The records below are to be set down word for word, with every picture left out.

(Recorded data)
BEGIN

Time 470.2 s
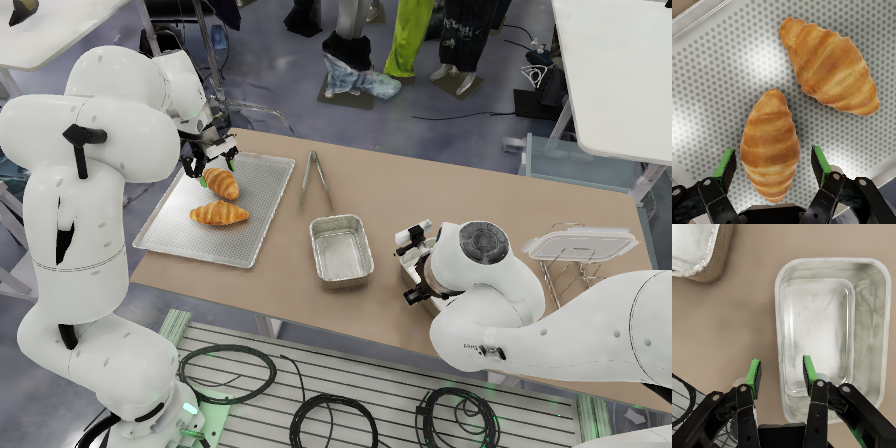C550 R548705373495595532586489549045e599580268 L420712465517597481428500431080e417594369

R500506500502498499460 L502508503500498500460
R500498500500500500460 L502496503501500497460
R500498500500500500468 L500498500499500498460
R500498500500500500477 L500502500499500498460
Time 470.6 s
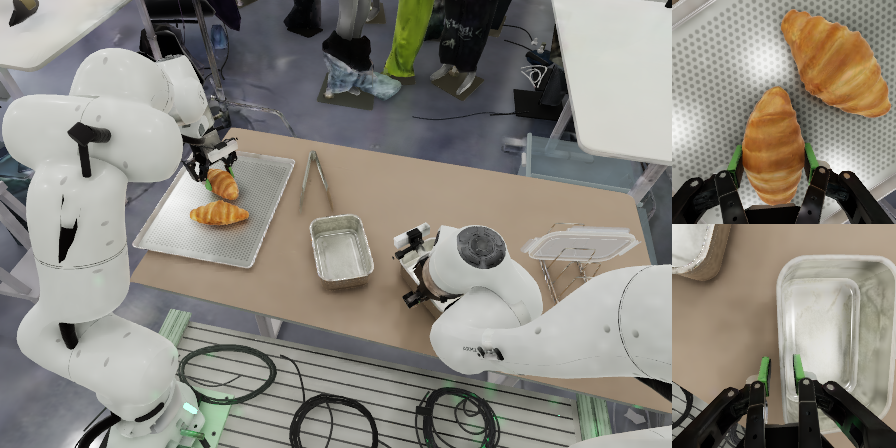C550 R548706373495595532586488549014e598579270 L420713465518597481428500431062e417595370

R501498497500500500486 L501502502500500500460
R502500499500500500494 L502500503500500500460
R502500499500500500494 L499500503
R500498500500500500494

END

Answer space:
Time 470.2 s
C550 R548705373495595532586489549045e599580268 L420712465517597481428500431080e417594369

R500506500502498499460 L502508503500498500460
R500498500500500500460 L502496503501500497460
R500498500500500500468 L500498500499500498460
R500498500500500500477 L500502500499500498460
Time 470.6 s
C550 R548706373495595532586488549014e598579270 L420713465518597481428500431062e417595370

R501498497500500500486 L501502502500500500460
R502500499500500500494 L502500503500500500460
R502500499500500500494 L499500503
R500498500500500500494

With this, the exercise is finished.